The war in Ukraine has severely messed up significant sources of nitrogen exported from the region. Retaliatory actions by the Russians, such as cutting off natural gas supplies to some Eastern Europe countries, means the raw materials for nitrogen fertilizer production (natural gas) that may have been available will now be diverted to alleviate some of this and/or hoarded against the prospect of a coming winter without heat for millions. Even if the war was over tomorrow, it would be months or years before anything “normal” returns. Layer on top of this, the continuing port disruptions and the emerging fifth wave of COVID-19 and there is no balm in Gilead. This will mean producers of all meat animals will be reducing production at least by weight.

On the revenue side, the closure of Chinese ports, roads and entire cities to mitigate the spread of COVID-19 means imports and exports of all kinds of products, including food, are delayed, losing condition, cancelled or dramatically repriced (upward of course). It also is causing a substantial decline in demand by the millions of Chinese who cannot shop or order for delivery to their homes. The pork production machine that is China is ramped up again so imports have been less than hoped for, but they will be ranging out looking for corn as domestic demand recovers.
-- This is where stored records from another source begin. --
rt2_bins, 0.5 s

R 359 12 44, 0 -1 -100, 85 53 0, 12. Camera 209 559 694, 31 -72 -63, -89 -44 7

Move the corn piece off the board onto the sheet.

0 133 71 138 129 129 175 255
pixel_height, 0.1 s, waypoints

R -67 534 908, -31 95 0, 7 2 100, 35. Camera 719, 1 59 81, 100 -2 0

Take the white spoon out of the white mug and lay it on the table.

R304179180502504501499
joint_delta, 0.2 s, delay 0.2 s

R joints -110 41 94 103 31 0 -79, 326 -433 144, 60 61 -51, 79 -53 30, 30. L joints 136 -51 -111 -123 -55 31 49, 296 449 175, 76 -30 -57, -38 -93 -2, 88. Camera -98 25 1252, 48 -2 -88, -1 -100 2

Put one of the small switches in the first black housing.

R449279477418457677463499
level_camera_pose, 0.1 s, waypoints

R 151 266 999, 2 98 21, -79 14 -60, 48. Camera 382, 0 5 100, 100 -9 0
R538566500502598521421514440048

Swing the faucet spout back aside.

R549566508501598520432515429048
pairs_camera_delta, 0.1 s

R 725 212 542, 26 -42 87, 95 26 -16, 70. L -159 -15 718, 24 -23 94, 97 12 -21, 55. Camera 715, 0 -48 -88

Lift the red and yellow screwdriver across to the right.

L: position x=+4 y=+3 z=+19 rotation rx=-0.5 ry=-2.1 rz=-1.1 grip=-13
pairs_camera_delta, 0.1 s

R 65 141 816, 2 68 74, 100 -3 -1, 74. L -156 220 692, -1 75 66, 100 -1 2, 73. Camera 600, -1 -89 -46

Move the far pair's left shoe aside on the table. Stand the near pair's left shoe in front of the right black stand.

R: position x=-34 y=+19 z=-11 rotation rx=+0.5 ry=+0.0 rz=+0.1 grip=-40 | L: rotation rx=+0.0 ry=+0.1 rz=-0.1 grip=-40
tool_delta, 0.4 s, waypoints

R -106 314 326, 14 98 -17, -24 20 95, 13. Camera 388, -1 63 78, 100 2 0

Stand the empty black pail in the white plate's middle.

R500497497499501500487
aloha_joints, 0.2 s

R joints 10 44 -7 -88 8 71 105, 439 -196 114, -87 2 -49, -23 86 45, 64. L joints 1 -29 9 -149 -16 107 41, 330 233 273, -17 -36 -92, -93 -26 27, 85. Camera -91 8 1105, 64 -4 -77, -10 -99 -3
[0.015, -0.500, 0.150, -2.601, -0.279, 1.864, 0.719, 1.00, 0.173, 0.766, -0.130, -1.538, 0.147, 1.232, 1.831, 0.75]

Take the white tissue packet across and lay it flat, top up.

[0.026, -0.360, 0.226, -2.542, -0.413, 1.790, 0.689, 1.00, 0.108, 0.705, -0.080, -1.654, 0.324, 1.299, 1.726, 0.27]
All of this means the EU and Brazil (both big exporters to China) are scrambling for a pathway into importers that have been dominated by U.S. pork. Pork at retail has reached the highest price ever, driven by the belly price, but high-cost beef (beef producers are reducing herds due to drought in the South and frigid storms in the North) and unexpectedly rising poultry prices (due to avian influenza) means consumers jumping to substitutes for the center of the plate are finding it harder to justify on a cost basis alone.

Will hog prices remain high? 

A mid-April USDA-ERS report estimated in 2022 U.S. pork production will be down 2% from last year and pork exports would be down a whopping 6.2% on “weak demand from key importing regions.” Here is the teeter-totter.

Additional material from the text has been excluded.